Source configuration objects - legacy
Overview
Note that there is a separate overview of how to use these objects to ingest data into Infinit.e. These pages are reference information.
The Config - Source - Get API returns a source document in the following response format (Config - Source - Good is similar but returns an array of source JSON objects instead):
{
response:
"action": "Source Info"
"success": boolean,
"message": "string", // A human readable message (i.e. "Successfully retrieved source info")

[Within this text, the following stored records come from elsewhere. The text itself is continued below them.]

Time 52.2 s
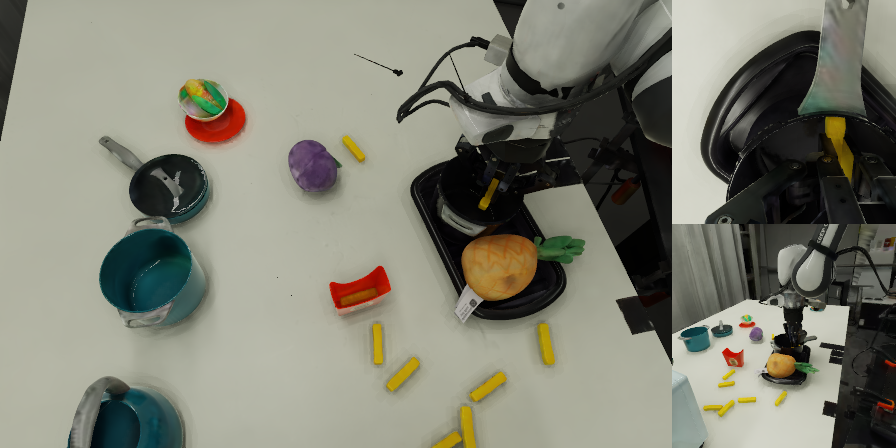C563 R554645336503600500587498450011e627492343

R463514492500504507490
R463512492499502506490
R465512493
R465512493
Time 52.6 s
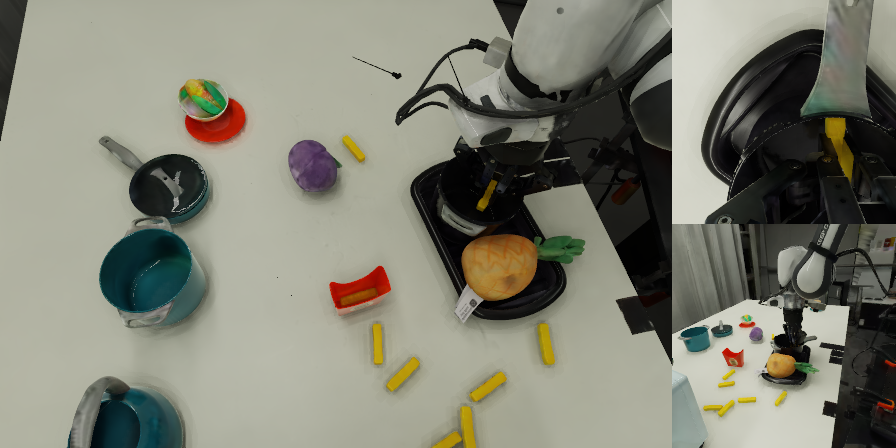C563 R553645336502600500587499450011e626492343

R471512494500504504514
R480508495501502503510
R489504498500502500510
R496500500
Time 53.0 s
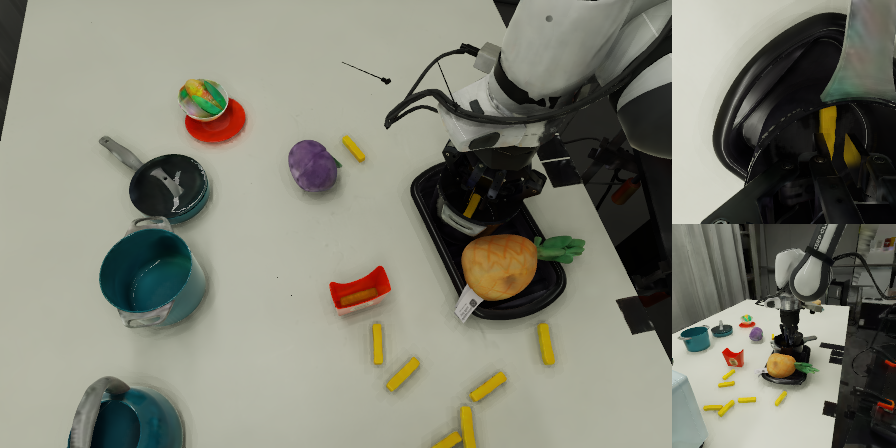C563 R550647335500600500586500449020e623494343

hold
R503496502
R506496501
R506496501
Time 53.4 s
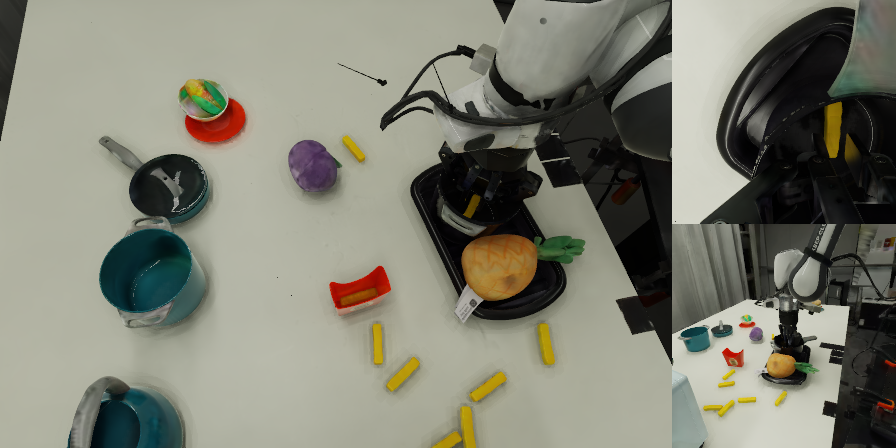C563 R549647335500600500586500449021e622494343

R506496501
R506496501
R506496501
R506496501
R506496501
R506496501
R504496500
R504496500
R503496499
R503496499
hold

"time": integer // The number of milliseconds spent performing the query
},
data: { ... } // The JSON format below
}
JSON format
{
// User-defined top level metadata:
"title" : "string", // String, display title for source
"description" : "string", // String, display description of documents to be harvested
"url" : "string", // String, url/path to documents to harvest
"mediaType" : "string", // Type of document being harvested, i.e. Record, Report, etc. Basically a free from string used to populate the corresponding field in the document
"tags" : [ "string" ], // Array of tags that are appended to documents harvested for this source
// Auto-generated top level metadata:
"_id" : "string", // A unique ID for the document
"key" : "string", // String, unique identifier for a source based on the url
"created": "string", // When the source was originally created (Java date format)
"modified" : "string", // When the source was last modified (Java date format)
// Social metadata
// User-generated:
"isPublic" : boolean, // Described below, under source privacy (summary: if "isPublic" is true, only a restricted set of fields are visible)
// Admin-generated:
"isApproved" : boolean, // When a source is first added to a community, the admin (if different to the owner) must approve it.
// Auto-generated:
"ownerId": "string", // The "_id" of the creating user (see person object) - only the user and admins have write privileges on the source
"communityIds" : [ "string" ], // A list of "_id"s of communities (normally only one) across which the source is shared
"appendTagsToDocs": boolean, // Defaults to true, if false then the "tags" array isn't copied to the document
// Different extraction types:
"extractType" : "string", // Currently supported: "Feed" (for HTTP/RSS), "File" for SMB (shared filesystem) file access, "Database" for SQL access
"authentication" : { ... }, // a generic authentication configuration object used (currently) by "Feed" and "Database" harvesters
"rss": { ... }, // See RSS object below ("extractType":"Feed" only)
"file" : { ... }, // See File object below ("extractType":"File" only)
"database" : { ... }, // See Database object below ("extractType":"Database" only)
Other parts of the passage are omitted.